Did you know anything about inline functions, which return the sets of records? I didn’t know anything about them until recently, when one of my co-workers discovered them trying to solve a problem, which has being a problem for a while…
Here is what the problem was. We have a table in our Data Warehouse, which is updated incrementally, since it stores historical and current data for all installments for all loans. All good so far, right? The problem is, that for reporting purposes we need to calculate lots of additional data, based on the current date – and this data needs to be calculated for all installments, for all loans. Obviously, it’s impossible to recreate all data daily, especially because the actual data is being refreshed every 15 minutes.
The option which seems obvious would be to create a view, which will use the “permanent table and calculate the rest dynamically based on the current date. Sounds like a perfect solution? Well, if you try to query this data for specific loan or installment, then – yes, you receive response instantaneously. But if you want to join this view with some other table – performance is terrible! And no wonder – not only Postgres, but virtually none database can put condition or parameter deep into grouping. Materializing the view would not help either, because such materialized view would soon become so big, that the calculations would run out of temp tablespace.

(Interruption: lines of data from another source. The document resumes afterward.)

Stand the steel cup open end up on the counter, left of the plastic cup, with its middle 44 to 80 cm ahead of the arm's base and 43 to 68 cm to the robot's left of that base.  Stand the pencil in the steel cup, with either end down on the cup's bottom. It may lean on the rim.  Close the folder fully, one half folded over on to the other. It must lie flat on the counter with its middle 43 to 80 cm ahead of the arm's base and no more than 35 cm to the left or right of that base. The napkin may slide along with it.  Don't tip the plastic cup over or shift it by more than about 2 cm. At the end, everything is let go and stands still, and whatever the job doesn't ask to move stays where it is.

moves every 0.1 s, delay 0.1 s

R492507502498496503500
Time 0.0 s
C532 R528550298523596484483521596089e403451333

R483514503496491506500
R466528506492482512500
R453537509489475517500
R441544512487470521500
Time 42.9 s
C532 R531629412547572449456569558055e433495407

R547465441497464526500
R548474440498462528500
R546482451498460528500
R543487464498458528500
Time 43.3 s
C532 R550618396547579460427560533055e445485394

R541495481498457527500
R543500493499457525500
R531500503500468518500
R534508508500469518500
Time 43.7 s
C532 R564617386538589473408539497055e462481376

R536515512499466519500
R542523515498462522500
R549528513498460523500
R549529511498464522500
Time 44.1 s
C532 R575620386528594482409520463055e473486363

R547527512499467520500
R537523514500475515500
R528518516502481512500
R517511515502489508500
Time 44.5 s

And then one of our co-workers asked: do you guys know about the inline functions?
You can read about inline functions here. The biggest advantage of using the inline functions returning record set is, that they are not the black boxes. For the optimizer the inline function body is directly substituted by the raw SQL, and the optimization is no different than of any “regular” query. In our case are now were spared of “calculate everything for all installments first”, and the query would be optimized for a specific use case.